4.         During the period of suspension, the following is to be read into the regulations and provisions of the Act:

4.1      Regulation 9(9) of the Immigration Regulations is to be read to include, as sub-regulation 9(9)(iv): ‘(iv) is the foreign parent of a SA citizen or permanent resident child of a spousal relationship in respect of which a spousal visa was issued in terms of s 11(6) which is no longer valid by virtue of the termination of the aforesaid spousal relationship, and in respect of which child the foreign parent has parental responsibilities and rights in terms of the Children’s Act 38 of 2005, which they are discharging’;

4.2       Regulation 11(4) of the Immigration Regulations is to be read to include, as sub-regulation 11(4)(d): ‘(d)’ work which a foreigner who was the holder of a spousal visa in terms of s 11(6) of the Act (which visa is no longer valid by virtue of the termination of the spousal relationship on which it was based), is able to demonstrate he/she is required to perform in order to discharge parental responsibilities and rights in terms of the Children’s Act 38 of 2005 in respect of a SA citizen or permanent resident child of the aforesaid spousal relationship, and which responsibilities and rights they were discharging at the time of the termination of the said spousal visa,’
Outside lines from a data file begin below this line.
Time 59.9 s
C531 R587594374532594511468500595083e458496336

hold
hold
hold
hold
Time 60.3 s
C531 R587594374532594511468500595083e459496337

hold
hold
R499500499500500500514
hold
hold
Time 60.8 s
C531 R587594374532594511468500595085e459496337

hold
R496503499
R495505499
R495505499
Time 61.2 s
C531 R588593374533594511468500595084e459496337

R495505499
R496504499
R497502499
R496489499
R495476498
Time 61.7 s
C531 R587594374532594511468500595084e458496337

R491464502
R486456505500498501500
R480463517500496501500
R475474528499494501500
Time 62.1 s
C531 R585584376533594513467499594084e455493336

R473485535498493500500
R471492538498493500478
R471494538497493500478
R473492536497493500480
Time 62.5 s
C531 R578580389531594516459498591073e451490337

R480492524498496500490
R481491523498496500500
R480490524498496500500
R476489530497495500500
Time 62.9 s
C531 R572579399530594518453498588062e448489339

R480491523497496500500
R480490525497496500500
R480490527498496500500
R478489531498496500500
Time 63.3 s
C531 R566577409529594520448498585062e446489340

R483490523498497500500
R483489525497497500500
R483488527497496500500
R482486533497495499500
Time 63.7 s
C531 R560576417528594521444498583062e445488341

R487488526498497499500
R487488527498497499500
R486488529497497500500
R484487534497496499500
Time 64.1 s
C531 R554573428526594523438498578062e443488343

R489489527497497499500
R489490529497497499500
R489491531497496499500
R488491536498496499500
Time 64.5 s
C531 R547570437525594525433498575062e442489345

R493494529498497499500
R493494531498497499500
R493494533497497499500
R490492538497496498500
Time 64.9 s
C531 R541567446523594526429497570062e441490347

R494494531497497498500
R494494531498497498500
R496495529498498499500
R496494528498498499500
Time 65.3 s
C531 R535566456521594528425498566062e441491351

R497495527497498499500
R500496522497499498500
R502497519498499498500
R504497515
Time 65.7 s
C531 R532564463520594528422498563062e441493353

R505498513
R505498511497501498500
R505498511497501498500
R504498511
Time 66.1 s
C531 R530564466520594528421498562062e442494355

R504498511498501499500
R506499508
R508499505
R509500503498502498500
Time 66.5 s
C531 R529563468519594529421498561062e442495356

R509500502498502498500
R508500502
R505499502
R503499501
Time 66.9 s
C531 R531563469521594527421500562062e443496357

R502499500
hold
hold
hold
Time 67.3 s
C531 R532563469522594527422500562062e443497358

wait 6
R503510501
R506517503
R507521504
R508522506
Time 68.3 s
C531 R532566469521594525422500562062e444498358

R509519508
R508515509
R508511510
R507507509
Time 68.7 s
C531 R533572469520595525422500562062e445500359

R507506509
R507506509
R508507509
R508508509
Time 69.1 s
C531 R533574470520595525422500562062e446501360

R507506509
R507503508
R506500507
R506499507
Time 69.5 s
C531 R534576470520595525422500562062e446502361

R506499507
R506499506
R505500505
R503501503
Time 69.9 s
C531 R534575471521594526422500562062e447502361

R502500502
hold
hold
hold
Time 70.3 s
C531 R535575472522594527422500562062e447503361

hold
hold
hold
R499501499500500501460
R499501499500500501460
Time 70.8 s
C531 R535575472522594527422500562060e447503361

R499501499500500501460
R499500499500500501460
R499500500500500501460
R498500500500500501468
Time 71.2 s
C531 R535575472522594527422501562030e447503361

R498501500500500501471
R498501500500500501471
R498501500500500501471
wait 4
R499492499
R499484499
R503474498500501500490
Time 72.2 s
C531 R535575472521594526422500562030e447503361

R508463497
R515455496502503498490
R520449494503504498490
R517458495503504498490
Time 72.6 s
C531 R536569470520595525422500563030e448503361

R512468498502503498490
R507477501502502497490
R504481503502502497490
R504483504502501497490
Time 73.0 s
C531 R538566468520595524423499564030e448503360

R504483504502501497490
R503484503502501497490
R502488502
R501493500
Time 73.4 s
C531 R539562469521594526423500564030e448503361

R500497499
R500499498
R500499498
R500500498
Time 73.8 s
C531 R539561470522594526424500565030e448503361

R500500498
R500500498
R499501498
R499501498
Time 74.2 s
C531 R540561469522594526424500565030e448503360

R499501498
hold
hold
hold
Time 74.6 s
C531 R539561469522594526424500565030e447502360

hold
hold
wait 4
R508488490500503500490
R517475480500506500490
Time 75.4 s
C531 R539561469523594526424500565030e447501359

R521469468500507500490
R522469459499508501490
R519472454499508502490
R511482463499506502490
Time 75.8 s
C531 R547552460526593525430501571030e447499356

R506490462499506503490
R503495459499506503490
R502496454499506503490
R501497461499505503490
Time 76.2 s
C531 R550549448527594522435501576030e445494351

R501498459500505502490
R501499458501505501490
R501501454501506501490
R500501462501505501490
4.3      Section 18(2) of the Act is to be read as follows: ’Save in the case of a foreigner who (i) was formerly the holder of a spousal visa in terms of s 11(6) which is no longer valid because the spousal relationship on which it was based no longer exists, who (ii) is able to demonstrate that such work is required by the foreigner in order to discharge parental responsibilities and rights in terms of the Children’s Act 38 of 2005 in respect of a SA citizen or permanent resident child of the aforesaid spousal relationship, the holder of a relative’s visa may not conduct work.’"

Wishing you the best,
Athalie

Answered on Sept. 14, 2023, 1:46 p.m.